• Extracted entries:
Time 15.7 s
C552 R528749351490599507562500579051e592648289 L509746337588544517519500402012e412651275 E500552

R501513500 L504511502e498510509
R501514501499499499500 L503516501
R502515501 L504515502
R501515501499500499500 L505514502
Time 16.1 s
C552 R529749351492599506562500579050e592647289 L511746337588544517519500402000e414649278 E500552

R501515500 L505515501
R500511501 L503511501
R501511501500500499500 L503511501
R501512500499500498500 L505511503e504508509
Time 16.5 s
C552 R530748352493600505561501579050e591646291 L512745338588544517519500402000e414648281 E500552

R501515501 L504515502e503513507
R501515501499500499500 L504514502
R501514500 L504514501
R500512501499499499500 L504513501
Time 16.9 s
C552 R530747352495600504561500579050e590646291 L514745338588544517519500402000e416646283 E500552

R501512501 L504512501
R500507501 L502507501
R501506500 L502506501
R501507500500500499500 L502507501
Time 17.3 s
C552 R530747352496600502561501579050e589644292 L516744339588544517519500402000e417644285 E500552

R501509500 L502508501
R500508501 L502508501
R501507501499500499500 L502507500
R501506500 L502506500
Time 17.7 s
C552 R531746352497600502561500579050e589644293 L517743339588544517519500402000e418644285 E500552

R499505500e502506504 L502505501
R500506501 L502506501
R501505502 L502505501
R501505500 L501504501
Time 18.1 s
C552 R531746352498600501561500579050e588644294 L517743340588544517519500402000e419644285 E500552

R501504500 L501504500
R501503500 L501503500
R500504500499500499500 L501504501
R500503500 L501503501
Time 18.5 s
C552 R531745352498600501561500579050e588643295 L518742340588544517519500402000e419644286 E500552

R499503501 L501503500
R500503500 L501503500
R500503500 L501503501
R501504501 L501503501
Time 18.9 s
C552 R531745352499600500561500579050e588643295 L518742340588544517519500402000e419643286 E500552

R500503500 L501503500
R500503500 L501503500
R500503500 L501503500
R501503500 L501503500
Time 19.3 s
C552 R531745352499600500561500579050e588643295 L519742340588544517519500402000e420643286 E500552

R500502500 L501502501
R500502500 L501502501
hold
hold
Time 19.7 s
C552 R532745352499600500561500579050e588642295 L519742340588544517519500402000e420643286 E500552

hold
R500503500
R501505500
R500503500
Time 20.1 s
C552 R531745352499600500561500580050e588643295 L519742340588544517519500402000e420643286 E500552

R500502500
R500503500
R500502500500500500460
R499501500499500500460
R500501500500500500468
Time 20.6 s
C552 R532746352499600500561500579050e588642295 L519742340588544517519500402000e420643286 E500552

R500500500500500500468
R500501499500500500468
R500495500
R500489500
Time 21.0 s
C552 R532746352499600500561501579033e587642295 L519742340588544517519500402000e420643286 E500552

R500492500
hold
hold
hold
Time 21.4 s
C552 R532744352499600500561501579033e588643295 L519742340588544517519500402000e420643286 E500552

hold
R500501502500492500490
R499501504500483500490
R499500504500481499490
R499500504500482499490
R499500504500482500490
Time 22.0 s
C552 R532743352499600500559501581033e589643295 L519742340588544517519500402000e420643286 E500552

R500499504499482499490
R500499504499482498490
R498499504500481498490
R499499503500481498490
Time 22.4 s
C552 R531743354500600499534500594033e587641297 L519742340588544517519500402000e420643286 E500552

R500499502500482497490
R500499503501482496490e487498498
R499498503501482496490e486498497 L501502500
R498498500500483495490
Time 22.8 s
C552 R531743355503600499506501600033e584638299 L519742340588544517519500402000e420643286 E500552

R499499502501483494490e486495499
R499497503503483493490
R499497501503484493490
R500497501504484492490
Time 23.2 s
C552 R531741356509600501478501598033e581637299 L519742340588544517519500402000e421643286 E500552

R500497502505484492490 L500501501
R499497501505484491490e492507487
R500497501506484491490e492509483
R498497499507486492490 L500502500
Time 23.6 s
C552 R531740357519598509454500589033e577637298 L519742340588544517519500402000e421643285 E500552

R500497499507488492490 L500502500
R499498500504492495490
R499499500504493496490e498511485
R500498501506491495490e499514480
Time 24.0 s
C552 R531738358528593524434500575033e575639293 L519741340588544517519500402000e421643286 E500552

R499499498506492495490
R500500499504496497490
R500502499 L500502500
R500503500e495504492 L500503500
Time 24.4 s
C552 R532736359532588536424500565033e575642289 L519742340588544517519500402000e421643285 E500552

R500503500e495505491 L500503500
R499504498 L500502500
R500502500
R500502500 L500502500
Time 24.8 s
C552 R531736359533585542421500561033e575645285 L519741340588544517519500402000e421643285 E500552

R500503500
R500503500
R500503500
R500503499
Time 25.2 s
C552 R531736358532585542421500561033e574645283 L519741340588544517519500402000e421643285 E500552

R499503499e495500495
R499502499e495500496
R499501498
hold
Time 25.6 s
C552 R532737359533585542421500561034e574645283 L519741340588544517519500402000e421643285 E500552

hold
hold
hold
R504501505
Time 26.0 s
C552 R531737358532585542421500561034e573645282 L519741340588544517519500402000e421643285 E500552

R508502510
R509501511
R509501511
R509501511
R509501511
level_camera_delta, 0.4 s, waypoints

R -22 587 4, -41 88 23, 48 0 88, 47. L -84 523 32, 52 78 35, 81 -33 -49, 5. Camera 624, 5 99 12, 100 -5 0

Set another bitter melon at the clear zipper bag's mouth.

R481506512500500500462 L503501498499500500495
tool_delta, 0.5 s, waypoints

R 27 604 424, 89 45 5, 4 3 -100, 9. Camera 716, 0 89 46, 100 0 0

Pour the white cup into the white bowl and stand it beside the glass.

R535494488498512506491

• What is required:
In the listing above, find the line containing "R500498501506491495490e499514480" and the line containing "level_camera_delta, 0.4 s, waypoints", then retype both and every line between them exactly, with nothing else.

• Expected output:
R500498501506491495490e499514480
Time 24.0 s
C552 R531738358528593524434500575033e575639293 L519741340588544517519500402000e421643286 E500552

R499499498506492495490
R500500499504496497490
R500502499 L500502500
R500503500e495504492 L500503500
Time 24.4 s
C552 R532736359532588536424500565033e575642289 L519742340588544517519500402000e421643285 E500552

R500503500e495505491 L500503500
R499504498 L500502500
R500502500
R500502500 L500502500
Time 24.8 s
C552 R531736359533585542421500561033e575645285 L519741340588544517519500402000e421643285 E500552

R500503500
R500503500
R500503500
R500503499
Time 25.2 s
C552 R531736358532585542421500561033e574645283 L519741340588544517519500402000e421643285 E500552

R499503499e495500495
R499502499e495500496
R499501498
hold
Time 25.6 s
C552 R532737359533585542421500561034e574645283 L519741340588544517519500402000e421643285 E500552

hold
hold
hold
R504501505
Time 26.0 s
C552 R531737358532585542421500561034e573645282 L519741340588544517519500402000e421643285 E500552

R508502510
R509501511
R509501511
R509501511
R509501511
level_camera_delta, 0.4 s, waypoints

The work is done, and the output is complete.